「通院費・薬代が0円に|自立支援医療の所得区分で無敵になった話」

自立支援制度

前回、自立支援医療の申請について書きましたが、実はその後、私の医療費は「タダ」になりました。1割負担どころか、0円で通院できているのです。

「そんなことがあるの?」と思われるかもしれませんが、これは自立支援医療の中にある「所得区分に応じた自己負担上限額」という仕組みによるものでした。今回は、私がどうしてタダになったのか、その経緯と仕組みについてお伝えします。


きっかけは、自立支援医療の更新手続き

10年間働いていた職場を令和7年8月に失業し、令和8年8月、自立支援医療の更新のタイミングで市役所を訪れました。その際、窓口の方が私の所得区分を調べてくれて、「9月からは医療費が0円になります」と教えてもらったのです。

正直、最初は「え、本当に?」と半信半疑でした。

なぜ0円になったのか

自立支援医療には、世帯の住民税課税状況に応じて自己負担の上限額が段階的に決まる仕組みがあります。低所得区分に該当するかどうかは、基本的に「前年の住民税が非課税かどうか」で判定されます。

私の場合、令和7年8月に10年間勤めた職場を失業し、それにより前年の給与所得が大きく下がったことが、令和8年度の住民税非課税世帯への該当につながり、自己負担上限額が0円になったのだと思います。

⚠️ 注意点

傷病手当金は非課税所得のため、通常は住民税の課税所得には含まれません。そのため、私の場合も「傷病手当金をもらい切ったこと」自体が直接の理由というよりは、「失業によって給与所得がなくなったこと」が住民税非課税への該当に影響した可能性が高いと考えています。

ただし、所得区分の判定基準や運用は自治体によって細かい違いがある場合もあります。ご自身の状況がどの区分に当てはまるかは、必ずお住まいの市役所の窓口で確認することをおすすめします。


おわりに ― 私が今「無敵」でいられる理由

医療費がタダ、薬代がタダ、そして通院の交通費も電動自転車のおかげでタダ。「治療にかかるお金がまるごとゼロになる」ということが、実は私が今「無敵」でいられる一番の理由です。

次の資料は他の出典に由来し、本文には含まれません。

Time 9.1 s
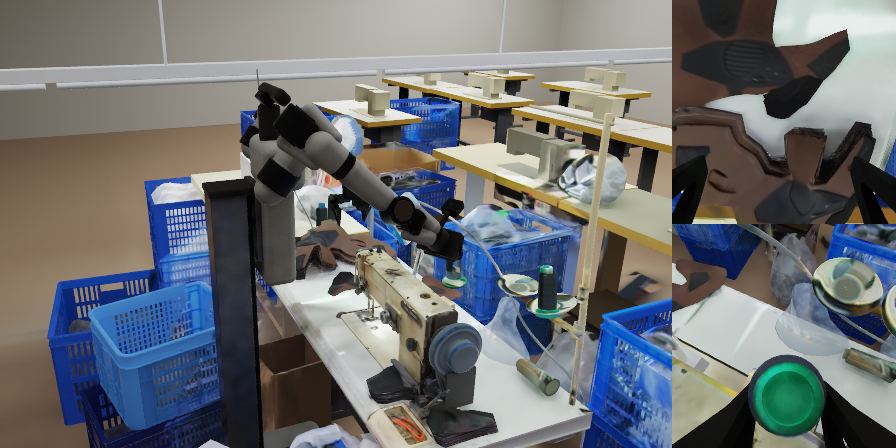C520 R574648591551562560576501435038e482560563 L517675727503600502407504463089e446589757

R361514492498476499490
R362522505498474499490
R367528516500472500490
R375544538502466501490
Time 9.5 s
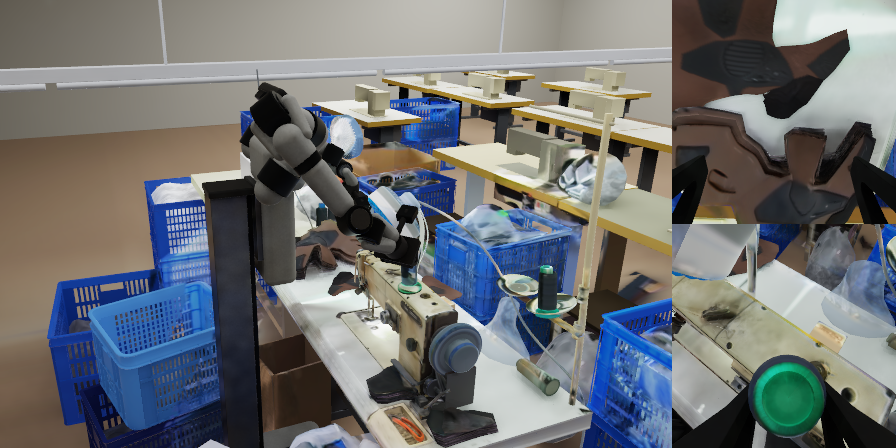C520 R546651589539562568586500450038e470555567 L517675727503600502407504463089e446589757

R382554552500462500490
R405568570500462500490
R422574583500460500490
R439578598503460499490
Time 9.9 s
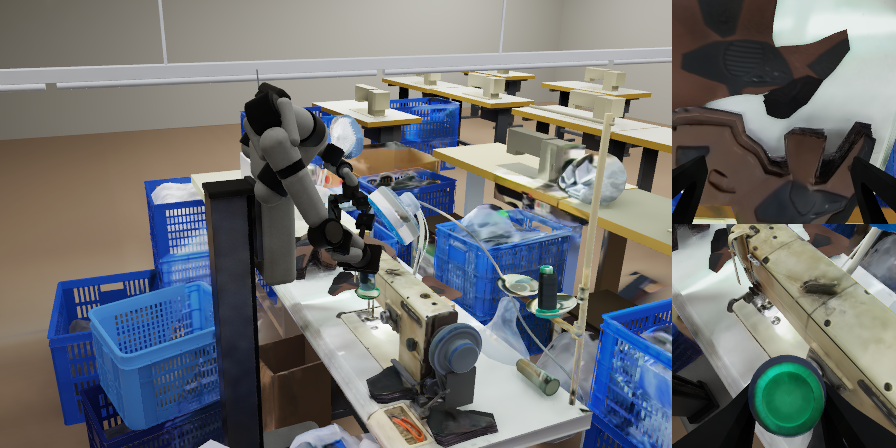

浮いたお金は、電動自転車の購入資金にそのまま充てることができました。つまり、通院すればするほど、電動自転車の元が取れていくという感覚です。実際に7月・8月の通院費を計算すると、1回あたり平均1,123円(診察代+お薬代)が浮いている計算になります。下の計算ツールで、実際に何回通えば電動自転車分の金額に届くのか、試算できるようにしてみました。

🚲 通院で浮いたお金で、電動自転車はいつ手に入る?

これは「浮いたお金を都度貯金する」という意味ではなく、「本来かかっていたはずの費用がゼロになった分、生活や将来の投資に回せる」という考え方の一例として捉えてもらえればと思います。

行政の制度を上手に活用しながら電動自転車を手に入れられたお得感、通院を確実に続けられる環境が整った安心感、そしてお金の心配が減ったという安心感。この3つの軸が、私の精神疾患の回復を確実に一歩前に進めてくれました。

同じように制度を知らずに悩んでいる方に、この仕組みと考え方が、少しでも届きますように。